The depot is long gone, I guess replaced by a Safeway Store, but it was a center of activity in those days.  There was an ice plant close to the depot as well.  Most rail centers had ice houses to service the refrigerated cars and some homes still used ice boxes.  In truth I don’t remember ice being put on any cars, but we did use the place.  We rented a frozen food locker at the plant.  We processed much of our own meat and produce.  Home freezers were not common so we had a locker at the plant.  Each evening dad was given a list from mom of possible foods items to bring home while he was putting his blood samples on the train.  So we would go and sort through the locker looking for whatever was on the list.  It was nice place on a hot summer days.  However mom was always a little concerned about being locked in the locker.  Come evening they did lock the place and if someone didn’t do a good job of checking there was that possibility.  It was not unknown happen; although I am not sure it happened in Grant Pass.  The walls of the locker were very thick with an inner and outer walls packed with insulation.  There was no way for anyone to hear you yell.  It was a freezer. 

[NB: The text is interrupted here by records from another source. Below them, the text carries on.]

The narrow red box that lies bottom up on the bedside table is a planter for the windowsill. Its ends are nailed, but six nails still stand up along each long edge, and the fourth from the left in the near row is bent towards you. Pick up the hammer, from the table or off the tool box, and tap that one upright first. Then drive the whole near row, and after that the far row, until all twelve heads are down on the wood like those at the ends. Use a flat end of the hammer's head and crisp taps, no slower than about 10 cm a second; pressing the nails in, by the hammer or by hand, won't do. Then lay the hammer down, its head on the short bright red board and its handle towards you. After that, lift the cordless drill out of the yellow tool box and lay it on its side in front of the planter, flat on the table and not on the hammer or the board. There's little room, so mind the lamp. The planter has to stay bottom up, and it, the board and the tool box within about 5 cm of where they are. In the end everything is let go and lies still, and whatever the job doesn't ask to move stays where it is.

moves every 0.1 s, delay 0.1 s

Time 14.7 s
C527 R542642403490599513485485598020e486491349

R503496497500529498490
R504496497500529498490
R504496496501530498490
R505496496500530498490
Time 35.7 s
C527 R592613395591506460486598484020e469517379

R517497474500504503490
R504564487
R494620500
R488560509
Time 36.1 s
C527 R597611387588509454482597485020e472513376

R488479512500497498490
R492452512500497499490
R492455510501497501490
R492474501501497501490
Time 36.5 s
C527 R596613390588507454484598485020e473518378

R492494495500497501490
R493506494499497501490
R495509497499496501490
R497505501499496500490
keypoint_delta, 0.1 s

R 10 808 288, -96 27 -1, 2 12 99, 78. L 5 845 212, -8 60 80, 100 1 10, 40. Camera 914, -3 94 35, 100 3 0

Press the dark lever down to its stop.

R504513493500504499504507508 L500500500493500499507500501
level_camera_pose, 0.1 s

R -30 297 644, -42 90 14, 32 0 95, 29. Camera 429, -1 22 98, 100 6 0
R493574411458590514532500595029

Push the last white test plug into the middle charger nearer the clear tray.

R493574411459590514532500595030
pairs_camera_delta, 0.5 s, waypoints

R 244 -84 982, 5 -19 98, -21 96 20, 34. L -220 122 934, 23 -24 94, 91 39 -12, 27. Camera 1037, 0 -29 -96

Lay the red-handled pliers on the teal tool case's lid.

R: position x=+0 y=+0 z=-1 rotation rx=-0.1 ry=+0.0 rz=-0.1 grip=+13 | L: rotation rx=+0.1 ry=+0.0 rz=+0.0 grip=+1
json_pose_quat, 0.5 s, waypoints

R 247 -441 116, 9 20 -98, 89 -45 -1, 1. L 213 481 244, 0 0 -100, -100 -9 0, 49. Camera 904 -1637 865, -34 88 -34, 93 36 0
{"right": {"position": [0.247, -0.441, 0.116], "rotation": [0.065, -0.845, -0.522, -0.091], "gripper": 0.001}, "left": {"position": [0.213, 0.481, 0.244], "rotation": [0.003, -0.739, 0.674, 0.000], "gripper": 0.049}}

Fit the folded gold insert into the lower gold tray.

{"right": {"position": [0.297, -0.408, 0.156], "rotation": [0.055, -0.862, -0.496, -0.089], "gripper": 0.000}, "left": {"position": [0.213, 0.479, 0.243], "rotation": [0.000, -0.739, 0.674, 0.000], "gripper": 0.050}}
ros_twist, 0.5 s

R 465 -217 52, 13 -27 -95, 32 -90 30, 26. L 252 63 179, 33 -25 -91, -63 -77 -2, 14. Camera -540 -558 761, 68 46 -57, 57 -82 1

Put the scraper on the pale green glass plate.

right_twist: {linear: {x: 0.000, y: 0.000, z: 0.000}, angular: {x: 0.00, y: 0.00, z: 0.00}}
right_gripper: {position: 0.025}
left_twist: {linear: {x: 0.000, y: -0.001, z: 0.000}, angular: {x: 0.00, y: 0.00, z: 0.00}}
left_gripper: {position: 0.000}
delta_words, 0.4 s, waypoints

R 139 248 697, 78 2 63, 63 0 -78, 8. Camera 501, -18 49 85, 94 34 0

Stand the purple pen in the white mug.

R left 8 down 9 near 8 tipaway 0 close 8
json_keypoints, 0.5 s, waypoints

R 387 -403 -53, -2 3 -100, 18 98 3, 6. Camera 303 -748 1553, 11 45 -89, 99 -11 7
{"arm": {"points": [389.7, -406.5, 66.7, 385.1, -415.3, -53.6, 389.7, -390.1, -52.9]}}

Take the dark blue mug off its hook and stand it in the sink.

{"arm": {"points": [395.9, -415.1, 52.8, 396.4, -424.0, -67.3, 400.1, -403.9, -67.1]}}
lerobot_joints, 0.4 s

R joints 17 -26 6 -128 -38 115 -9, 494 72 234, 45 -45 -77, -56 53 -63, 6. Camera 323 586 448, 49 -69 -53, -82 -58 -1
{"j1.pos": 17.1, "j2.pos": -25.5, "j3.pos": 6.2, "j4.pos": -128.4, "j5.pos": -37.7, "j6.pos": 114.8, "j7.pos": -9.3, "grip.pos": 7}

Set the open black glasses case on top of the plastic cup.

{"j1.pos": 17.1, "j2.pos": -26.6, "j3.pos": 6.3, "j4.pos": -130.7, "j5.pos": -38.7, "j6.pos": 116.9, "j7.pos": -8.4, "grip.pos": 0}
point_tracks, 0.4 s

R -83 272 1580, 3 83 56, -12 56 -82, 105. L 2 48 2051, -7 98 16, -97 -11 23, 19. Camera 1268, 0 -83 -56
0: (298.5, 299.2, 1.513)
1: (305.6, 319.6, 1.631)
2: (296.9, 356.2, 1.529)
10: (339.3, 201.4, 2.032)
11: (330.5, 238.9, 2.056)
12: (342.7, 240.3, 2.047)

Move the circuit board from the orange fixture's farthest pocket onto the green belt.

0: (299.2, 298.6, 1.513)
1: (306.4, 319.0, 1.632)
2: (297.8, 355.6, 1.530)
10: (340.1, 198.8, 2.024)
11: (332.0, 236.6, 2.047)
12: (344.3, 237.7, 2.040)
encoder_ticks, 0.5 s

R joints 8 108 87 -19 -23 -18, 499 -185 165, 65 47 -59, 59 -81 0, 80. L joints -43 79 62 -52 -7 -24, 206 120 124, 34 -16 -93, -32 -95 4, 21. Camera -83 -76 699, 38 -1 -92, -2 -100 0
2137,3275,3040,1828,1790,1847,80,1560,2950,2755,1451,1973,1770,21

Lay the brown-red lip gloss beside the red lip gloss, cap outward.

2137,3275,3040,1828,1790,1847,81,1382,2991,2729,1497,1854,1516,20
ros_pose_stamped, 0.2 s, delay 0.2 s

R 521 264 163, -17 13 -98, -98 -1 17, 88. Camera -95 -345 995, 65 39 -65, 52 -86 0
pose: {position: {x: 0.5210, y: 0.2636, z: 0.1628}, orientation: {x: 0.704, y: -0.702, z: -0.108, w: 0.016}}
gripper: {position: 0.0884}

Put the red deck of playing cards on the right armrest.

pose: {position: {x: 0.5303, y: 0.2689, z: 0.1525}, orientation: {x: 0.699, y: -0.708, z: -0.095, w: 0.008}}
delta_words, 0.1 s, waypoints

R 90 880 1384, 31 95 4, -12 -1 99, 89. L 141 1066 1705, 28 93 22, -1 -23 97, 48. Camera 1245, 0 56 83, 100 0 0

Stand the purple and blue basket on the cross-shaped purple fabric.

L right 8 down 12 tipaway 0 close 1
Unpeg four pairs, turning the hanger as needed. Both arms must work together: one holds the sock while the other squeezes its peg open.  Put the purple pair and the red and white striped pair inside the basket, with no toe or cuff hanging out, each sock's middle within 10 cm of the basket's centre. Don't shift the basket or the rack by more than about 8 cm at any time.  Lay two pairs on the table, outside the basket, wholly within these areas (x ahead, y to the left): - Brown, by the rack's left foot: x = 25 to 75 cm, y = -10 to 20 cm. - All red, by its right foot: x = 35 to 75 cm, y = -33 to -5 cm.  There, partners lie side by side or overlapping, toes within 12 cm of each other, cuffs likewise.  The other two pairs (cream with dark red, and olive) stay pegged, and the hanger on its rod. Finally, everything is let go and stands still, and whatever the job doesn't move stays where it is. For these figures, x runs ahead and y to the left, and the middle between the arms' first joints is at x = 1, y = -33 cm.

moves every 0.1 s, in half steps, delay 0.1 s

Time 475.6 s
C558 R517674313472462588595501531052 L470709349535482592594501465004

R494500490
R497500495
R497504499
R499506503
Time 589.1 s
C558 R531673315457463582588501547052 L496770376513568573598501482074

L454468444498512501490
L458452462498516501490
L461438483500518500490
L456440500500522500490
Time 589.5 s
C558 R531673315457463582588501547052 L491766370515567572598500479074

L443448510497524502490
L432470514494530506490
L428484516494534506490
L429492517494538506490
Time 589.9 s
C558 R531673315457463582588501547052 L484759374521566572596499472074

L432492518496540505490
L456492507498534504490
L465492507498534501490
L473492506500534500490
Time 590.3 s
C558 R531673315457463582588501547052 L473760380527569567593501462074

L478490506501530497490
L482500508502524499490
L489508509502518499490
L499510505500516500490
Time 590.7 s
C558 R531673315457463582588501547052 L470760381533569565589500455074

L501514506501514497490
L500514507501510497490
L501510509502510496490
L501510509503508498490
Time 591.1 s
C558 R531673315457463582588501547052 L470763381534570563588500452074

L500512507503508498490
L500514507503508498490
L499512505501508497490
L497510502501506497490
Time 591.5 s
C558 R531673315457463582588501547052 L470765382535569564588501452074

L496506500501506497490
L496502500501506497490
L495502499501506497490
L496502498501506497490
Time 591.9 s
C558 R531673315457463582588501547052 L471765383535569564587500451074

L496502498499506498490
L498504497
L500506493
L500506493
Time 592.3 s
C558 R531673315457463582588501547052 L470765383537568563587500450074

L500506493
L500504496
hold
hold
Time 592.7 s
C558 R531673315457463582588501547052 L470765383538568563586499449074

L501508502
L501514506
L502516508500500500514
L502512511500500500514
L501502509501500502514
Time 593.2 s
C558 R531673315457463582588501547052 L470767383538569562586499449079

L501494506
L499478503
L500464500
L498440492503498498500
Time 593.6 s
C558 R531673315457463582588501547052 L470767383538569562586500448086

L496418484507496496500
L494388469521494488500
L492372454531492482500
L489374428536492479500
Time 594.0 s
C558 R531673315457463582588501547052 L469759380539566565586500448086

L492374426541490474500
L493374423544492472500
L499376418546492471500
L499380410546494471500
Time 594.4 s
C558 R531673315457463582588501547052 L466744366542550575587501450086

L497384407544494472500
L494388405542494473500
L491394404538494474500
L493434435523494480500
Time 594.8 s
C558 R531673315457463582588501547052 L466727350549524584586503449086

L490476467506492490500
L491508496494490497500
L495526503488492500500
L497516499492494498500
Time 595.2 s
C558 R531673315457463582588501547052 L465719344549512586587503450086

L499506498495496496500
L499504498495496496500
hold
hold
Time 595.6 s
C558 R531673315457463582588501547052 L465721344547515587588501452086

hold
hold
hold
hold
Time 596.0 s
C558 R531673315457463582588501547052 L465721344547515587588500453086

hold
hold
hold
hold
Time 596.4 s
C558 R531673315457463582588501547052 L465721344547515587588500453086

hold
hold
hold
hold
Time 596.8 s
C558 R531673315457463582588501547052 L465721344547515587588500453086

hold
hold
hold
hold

One high light was the coming of Clyde Beatty Circus.  They came to town on rail cars.  What great fun it was to watch them unload the animals from the rail cars.  They then formed up at the rail yard for a Circus parade through town and on to the Josephine County Fairgrounds.  What a site watching all the, clowns, animals, wagons and trucks going down 6th street and across Caveman Bridge.  Clyde Beatty was known to all of us kids for his Clyde Beatty radio program.   Keizer/Frazier automobile sponsored the circus so the parade was lead off by a Keizer automobile for Clyde with zebra skin seats and a Frazier automobile for his wife with some other kind of skin seats.  At that time the Keizer Company was introducing the Henry J., a small economy car.  It was introduced during the show by a bunch of clowns getting out of it, not sure how many, but a bunch.   Yes advertising was part of the show then as well.   The circus stayed a couple days then they loaded up their train and steamed on to the next town.



Trains were also a diversion when I was in Demmick Grade School.  From the school windows we could see the railroad cut across Granite Mountain.   As we sat in Mrs. Howell’s class you could see the trains as they pass through the cut outlined against the yellowing granite gravel.   Mrs. Howell taught four grades in her room.  While she was busy with another grade a dreamy Gordon would watch the steam engines pull a string of rail cars over the hill, huffing and puffing all the way.  Sometimes there were two engines pulling the string of cars with an engine cut in the middle and one pushing at the end.  A couple years later, after Demmick and Ft Vannoy consolidated around 1948, I was back in the same room in the third grade.  By then the diesel engines were coming into being.  What a difference, one or two engines pulling close to a hundred cars over that hill with ease.   I know because more than once I just sat there looking out those big windows counting railroad cars.  I thought what a gyp, There is no class in those things.  A new era had started, but in my mind nothing could replace steam engines.  They were like living breathing things.  Diesels was just a big car with iron wheels.  It didn’t take skill to run one.  Just step on the starter and off you went.



Did those two boys get a ride, no. Dad was coming back soon and if we were gone there would have been heck to pay.  When we told him about the engineer’s offer he said, “You should have gone, never turn down a chance for a ride in the engine.”  Ya right, parents go figure.